Gomez’s comments did not sit well with Olga Marina Segura, opinion editor at the National Catholic Reporter and author of “Birth of a Movement: Black Lives Matter and the Catholic Church,” published last year by Orbis Books.
Segura told CNS in February that the archbishop’s “strong rhetoric to denounce this movement” was “extremely disillusioned” and disappointing for her as a Black Catholic “who is trying to push this church to engage with this movement more fully.”
Gomez did not single out Black Lives Matter in his address to the Madrid conference, but he did discuss the tragedy of “the killing of George Floyd, an unarmed Black man, by a white policeman.” As a Mexican American, he said, it was “a stark reminder that racial and economic inequality are still deeply embedded in our society.”
For Segura, the Black Lives Matter movement is “very much a secular version of our Catholic social teaching” particularly with its focus on “affirming the most marginalized people,” standing with workers and supporting families.
“For me, that is exactly what we are called to do; this is what our faith calls us to do,” she said.
“I think that if the church entered into dialogue with any social justice movement that is currently happening,” Segura said a lot of young Catholics would look at the church differently, recognizing that it’s paying attention to where young people are organizing and finding fulfillment.
Robin Lenhardt, a professor at the Georgetown University Law Center and one of the founding faculty members of the university’s Racial Justice Institute, similarly said there are many areas where Catholic social teaching is in harmony with stated principles of the Black Lives Matter movement. She also said the movement could benefit from dialogue with leaders of many faith traditions.
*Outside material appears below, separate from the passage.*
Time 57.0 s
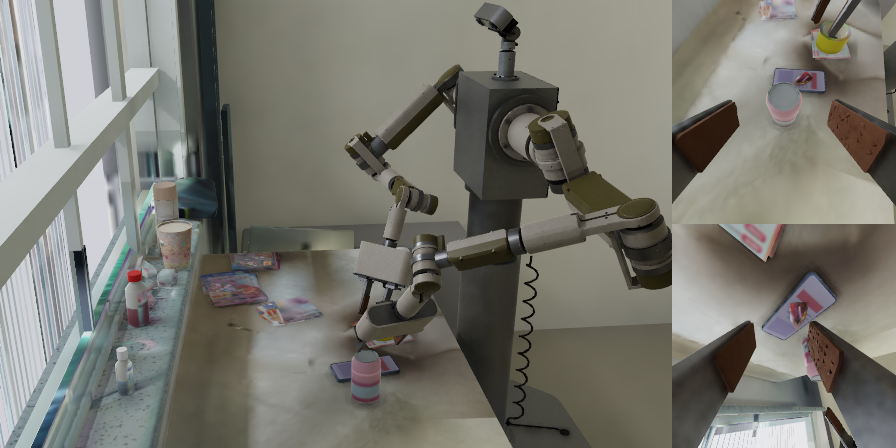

“We’re not in a place where we’re able to be so picky,” Lenhardt told CNS in a March interview. “We don’t have to agree on everything, but you agree on the core things. Let’s start there”
Father Stephen Thorne, chairman of the Archdiocese of Philadelphia’s Commission for Racial Healing, similarly said he didn’t believe the areas of conflict between the church and Black Lives Matter should prevent dialogue or collaboration.
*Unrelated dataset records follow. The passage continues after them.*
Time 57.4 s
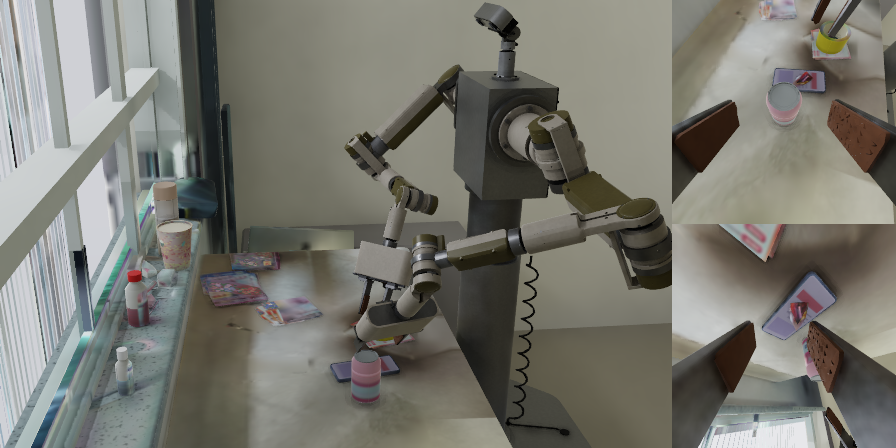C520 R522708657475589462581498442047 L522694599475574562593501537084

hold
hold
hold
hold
“I want to work with anybody who wants to work for justice,” Thorne told CNS in March. “That’s where the conversation happens. That’s where the encounter happens. That’s where we begin to realize where we can agree and what can we do together.”
The priest said this is especially important in addressing issues with younger people in the church “who are very much moved by what has been happening specifically in the past few years with racial unrest in our country. We’d be foolish to disconnect ourselves from those conversations.”
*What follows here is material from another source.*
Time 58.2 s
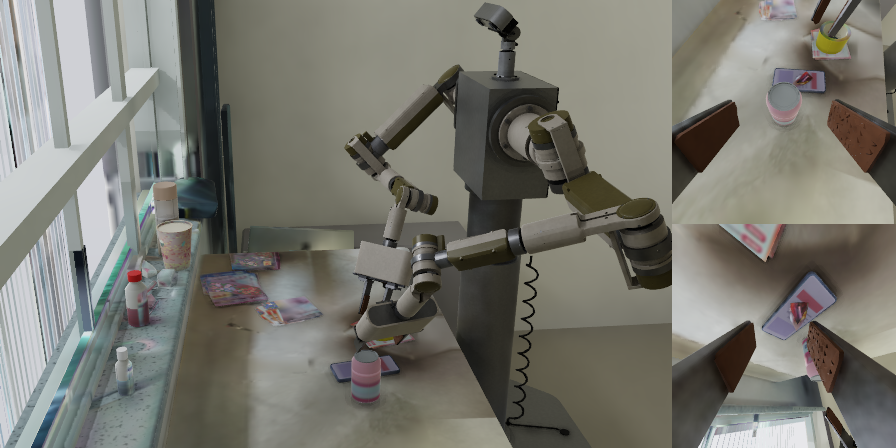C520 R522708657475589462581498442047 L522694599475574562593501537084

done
“Dialogue is just that, it’s dialogue,” he added. “We may not agree with everything, but we can find points of connection for the greater cause.”
That was also the view of Sister Marcia Hall, an Oblate Sister of Providence, the first congregation of black women religious in the United States.
“I think the church has to make up its mind whether it’s going to take the big tent approach: Everybody is welcome, everybody is included, or we’re only going to talk to people that are like us,” she said.
Hall, who is Black and is the vocational director for the Oblates, said it bothers her that in 2022 we are “having to still say, ‘Black lives matter.’” She also said if church leadership wants to understand the issues the movement is talking about, then it needs to be in dialogue with those involved.
Even if they were to walk away saying: “I don’t know that I can support everything that Black Lives Matter stands for, but I have a better understanding of why they are saying … then I feel affirmed,” she said.
The 65-year-old sister, who was a college professor before joining the order, had hope during the protests of 2020 when people said: “Whoa, wait a minute. This is not right,” about Floyd’s death.
Today, she said that hope has dimmed with challenges to voting rights rising around the country.
“The idea that I might have to fight for my right to vote literally just never dawned on me,” she said, “But I think that that’s more and more a possibility.”